Excerpts from Regional Transmission Organizations, Order No. 2000, 65 Fed. Reg. 809 (January 6, 2000), FERC Stats. & Regs., Regulations Preambles July 1996-December 2000 & 31,089 (1999), order on reh'g, Order No. 2000-A, 65 Fed. Reg. 12,088 (March 8, 2000), FERC Stats. & Regs., Regulations Preambles July 1996-December 2000 & 31,092 (2000), affirmed sub nom. Public Utility District No. 1 Snohomish County Washington, et al., v. FERC, 272 F.3d 607 (D.C. Cir. 2002).
Order No. 2000, 65 Fed. Reg. at 862:
Resolving loop flow issues: An RTO of sufficient regional scope would internalize loop flow and address loop flow problems over a larger region.
Managing transmission congestion: A single transmission operator over a large area can more effectively prevent and manage transmission congestion.
. . .
Improving Operations: A single OASIS operator over an area of sufficient regional scope will better allocate scarcity as regional transmission demand is assessed; promote simplicity and "one-stop shopping" by reserving and scheduling transmission use over a larger area; and lower costs by reducing the number of OASIS sites.
Planning and coordinating transmission expansion: Necessary transmission expansion would be more efficient if planned and coordinated over a larger region.
Order No. 2000, 65 Fed.

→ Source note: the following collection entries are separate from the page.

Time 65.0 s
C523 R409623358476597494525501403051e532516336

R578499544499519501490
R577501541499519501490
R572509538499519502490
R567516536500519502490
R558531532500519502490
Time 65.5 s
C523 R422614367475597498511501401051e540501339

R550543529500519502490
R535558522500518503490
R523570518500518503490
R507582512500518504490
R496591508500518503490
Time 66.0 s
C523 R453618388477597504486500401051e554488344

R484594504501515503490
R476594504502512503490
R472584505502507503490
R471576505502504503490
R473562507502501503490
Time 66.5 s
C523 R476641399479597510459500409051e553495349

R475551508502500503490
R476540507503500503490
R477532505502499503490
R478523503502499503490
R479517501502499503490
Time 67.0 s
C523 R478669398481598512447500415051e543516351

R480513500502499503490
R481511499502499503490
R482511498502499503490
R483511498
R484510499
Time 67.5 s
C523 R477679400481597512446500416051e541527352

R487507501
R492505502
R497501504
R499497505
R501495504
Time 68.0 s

Reg. at 863:
For example, we understand that there have been instances where transmission system reliability was jeopardized due to the lack of adequate real-time communications between separate transmission operators in times of system emergencies. To the extent possible, RTO boundaries should encompass areas for which real-time communication is critical, and unified operation is preferred.
Order No. 2000, 65 Fed. Reg. at 867-68:
The fourth proposed characteristic of an RTO is that it must have exclusive authority for maintaining the short-term reliability of the transmission grid under its control. In the NOPR we identified four basic short-term reliability responsibilities of an RTO: (1) the RTO must have exclusive authority for receiving, confirming and implementing all interchange schedules; (2) the RTO must have the right to order redispatch of any generator connected to transmission facilities it operates if necessary for the reliable operation of these facilities; (3) when the RTO operates transmission facilities owned by other entities, the RTO must have authority to approve and disapprove all requests for scheduled outages of transmission facilities to ensure that the outages can be accommodated within established reliability standards; and (4) if the RTO operates under reliability standards established by another entity (e.g., a regional reliability council), the RTO must report to the Commission if these standards hinder its ability to provide reliable, non-discriminatory and efficiently priced transmission service.